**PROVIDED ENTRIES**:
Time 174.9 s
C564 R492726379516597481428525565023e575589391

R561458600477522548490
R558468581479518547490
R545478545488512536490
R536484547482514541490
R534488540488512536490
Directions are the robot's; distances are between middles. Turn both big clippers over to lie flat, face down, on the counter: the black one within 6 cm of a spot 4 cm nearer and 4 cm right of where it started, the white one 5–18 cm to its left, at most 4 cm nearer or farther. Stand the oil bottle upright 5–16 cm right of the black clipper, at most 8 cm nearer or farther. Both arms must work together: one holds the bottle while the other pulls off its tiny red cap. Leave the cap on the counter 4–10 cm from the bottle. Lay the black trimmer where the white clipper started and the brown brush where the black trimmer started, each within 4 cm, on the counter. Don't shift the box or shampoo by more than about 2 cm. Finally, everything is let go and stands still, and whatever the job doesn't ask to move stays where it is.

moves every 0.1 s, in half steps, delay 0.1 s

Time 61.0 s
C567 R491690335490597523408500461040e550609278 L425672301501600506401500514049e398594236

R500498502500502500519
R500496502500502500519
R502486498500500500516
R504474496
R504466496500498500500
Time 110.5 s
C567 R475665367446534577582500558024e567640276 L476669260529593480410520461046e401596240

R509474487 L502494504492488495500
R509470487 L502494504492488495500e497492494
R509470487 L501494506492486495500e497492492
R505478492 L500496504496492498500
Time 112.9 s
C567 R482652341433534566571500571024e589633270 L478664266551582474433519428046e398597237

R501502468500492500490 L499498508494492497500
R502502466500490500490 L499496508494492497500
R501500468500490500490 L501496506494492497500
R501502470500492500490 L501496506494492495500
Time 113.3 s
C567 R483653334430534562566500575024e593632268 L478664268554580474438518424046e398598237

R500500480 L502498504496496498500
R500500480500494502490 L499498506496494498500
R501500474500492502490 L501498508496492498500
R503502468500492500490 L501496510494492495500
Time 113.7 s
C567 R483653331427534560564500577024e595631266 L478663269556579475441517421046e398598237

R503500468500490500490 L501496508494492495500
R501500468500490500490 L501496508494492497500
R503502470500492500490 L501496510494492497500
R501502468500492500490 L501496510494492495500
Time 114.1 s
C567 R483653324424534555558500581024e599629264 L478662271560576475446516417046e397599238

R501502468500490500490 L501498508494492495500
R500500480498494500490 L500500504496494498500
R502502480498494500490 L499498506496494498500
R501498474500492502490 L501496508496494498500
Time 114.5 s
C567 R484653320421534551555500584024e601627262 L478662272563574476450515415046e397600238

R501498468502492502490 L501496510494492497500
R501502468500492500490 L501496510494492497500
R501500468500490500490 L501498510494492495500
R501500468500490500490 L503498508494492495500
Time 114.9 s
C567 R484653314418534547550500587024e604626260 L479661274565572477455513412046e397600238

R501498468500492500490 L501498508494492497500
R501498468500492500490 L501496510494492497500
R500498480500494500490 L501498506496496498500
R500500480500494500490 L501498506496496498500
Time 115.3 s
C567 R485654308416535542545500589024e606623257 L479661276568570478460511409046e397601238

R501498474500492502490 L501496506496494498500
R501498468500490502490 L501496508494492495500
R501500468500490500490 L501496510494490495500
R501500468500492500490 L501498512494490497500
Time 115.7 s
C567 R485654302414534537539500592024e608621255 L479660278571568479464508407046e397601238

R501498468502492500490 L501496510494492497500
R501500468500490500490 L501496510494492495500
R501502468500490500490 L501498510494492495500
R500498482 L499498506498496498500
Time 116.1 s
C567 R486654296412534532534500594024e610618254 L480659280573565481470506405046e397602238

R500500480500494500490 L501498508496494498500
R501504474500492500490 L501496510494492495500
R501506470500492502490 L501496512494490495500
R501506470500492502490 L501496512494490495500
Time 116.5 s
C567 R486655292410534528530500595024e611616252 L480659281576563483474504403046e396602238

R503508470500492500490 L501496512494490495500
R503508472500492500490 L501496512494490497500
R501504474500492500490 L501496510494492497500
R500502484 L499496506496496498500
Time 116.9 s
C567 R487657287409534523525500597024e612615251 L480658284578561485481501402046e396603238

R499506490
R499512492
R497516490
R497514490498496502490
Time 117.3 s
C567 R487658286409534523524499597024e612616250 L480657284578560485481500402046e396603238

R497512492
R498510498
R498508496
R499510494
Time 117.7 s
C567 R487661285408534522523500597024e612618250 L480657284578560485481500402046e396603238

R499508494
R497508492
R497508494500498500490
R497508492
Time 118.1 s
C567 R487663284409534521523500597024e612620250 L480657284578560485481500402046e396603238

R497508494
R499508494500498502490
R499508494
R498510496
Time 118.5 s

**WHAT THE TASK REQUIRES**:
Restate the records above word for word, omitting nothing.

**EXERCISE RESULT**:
Time 174.9 s
C564 R492726379516597481428525565023e575589391

R561458600477522548490
R558468581479518547490
R545478545488512536490
R536484547482514541490
R534488540488512536490
Directions are the robot's; distances are between middles. Turn both big clippers over to lie flat, face down, on the counter: the black one within 6 cm of a spot 4 cm nearer and 4 cm right of where it started, the white one 5–18 cm to its left, at most 4 cm nearer or farther. Stand the oil bottle upright 5–16 cm right of the black clipper, at most 8 cm nearer or farther. Both arms must work together: one holds the bottle while the other pulls off its tiny red cap. Leave the cap on the counter 4–10 cm from the bottle. Lay the black trimmer where the white clipper started and the brown brush where the black trimmer started, each within 4 cm, on the counter. Don't shift the box or shampoo by more than about 2 cm. Finally, everything is let go and stands still, and whatever the job doesn't ask to move stays where it is.

moves every 0.1 s, in half steps, delay 0.1 s

Time 61.0 s
C567 R491690335490597523408500461040e550609278 L425672301501600506401500514049e398594236

R500498502500502500519
R500496502500502500519
R502486498500500500516
R504474496
R504466496500498500500
Time 110.5 s
C567 R475665367446534577582500558024e567640276 L476669260529593480410520461046e401596240

R509474487 L502494504492488495500
R509470487 L502494504492488495500e497492494
R509470487 L501494506492486495500e497492492
R505478492 L500496504496492498500
Time 112.9 s
C567 R482652341433534566571500571024e589633270 L478664266551582474433519428046e398597237

R501502468500492500490 L499498508494492497500
R502502466500490500490 L499496508494492497500
R501500468500490500490 L501496506494492497500
R501502470500492500490 L501496506494492495500
Time 113.3 s
C567 R483653334430534562566500575024e593632268 L478664268554580474438518424046e398598237

R500500480 L502498504496496498500
R500500480500494502490 L499498506496494498500
R501500474500492502490 L501498508496492498500
R503502468500492500490 L501496510494492495500
Time 113.7 s
C567 R483653331427534560564500577024e595631266 L478663269556579475441517421046e398598237

R503500468500490500490 L501496508494492495500
R501500468500490500490 L501496508494492497500
R503502470500492500490 L501496510494492497500
R501502468500492500490 L501496510494492495500
Time 114.1 s
C567 R483653324424534555558500581024e599629264 L478662271560576475446516417046e397599238

R501502468500490500490 L501498508494492495500
R500500480498494500490 L500500504496494498500
R502502480498494500490 L499498506496494498500
R501498474500492502490 L501496508496494498500
Time 114.5 s
C567 R484653320421534551555500584024e601627262 L478662272563574476450515415046e397600238

R501498468502492502490 L501496510494492497500
R501502468500492500490 L501496510494492497500
R501500468500490500490 L501498510494492495500
R501500468500490500490 L503498508494492495500
Time 114.9 s
C567 R484653314418534547550500587024e604626260 L479661274565572477455513412046e397600238

R501498468500492500490 L501498508494492497500
R501498468500492500490 L501496510494492497500
R500498480500494500490 L501498506496496498500
R500500480500494500490 L501498506496496498500
Time 115.3 s
C567 R485654308416535542545500589024e606623257 L479661276568570478460511409046e397601238

R501498474500492502490 L501496506496494498500
R501498468500490502490 L501496508494492495500
R501500468500490500490 L501496510494490495500
R501500468500492500490 L501498512494490497500
Time 115.7 s
C567 R485654302414534537539500592024e608621255 L479660278571568479464508407046e397601238

R501498468502492500490 L501496510494492497500
R501500468500490500490 L501496510494492495500
R501502468500490500490 L501498510494492495500
R500498482 L499498506498496498500
Time 116.1 s
C567 R486654296412534532534500594024e610618254 L480659280573565481470506405046e397602238

R500500480500494500490 L501498508496494498500
R501504474500492500490 L501496510494492495500
R501506470500492502490 L501496512494490495500
R501506470500492502490 L501496512494490495500
Time 116.5 s
C567 R486655292410534528530500595024e611616252 L480659281576563483474504403046e396602238

R503508470500492500490 L501496512494490495500
R503508472500492500490 L501496512494490497500
R501504474500492500490 L501496510494492497500
R500502484 L499496506496496498500
Time 116.9 s
C567 R487657287409534523525500597024e612615251 L480658284578561485481501402046e396603238

R499506490
R499512492
R497516490
R497514490498496502490
Time 117.3 s
C567 R487658286409534523524499597024e612616250 L480657284578560485481500402046e396603238

R497512492
R498510498
R498508496
R499510494
Time 117.7 s
C567 R487661285408534522523500597024e612618250 L480657284578560485481500402046e396603238

R499508494
R497508492
R497508494500498500490
R497508492
Time 118.1 s
C567 R487663284409534521523500597024e612620250 L480657284578560485481500402046e396603238

R497508494
R499508494500498502490
R499508494
R498510496
Time 118.5 s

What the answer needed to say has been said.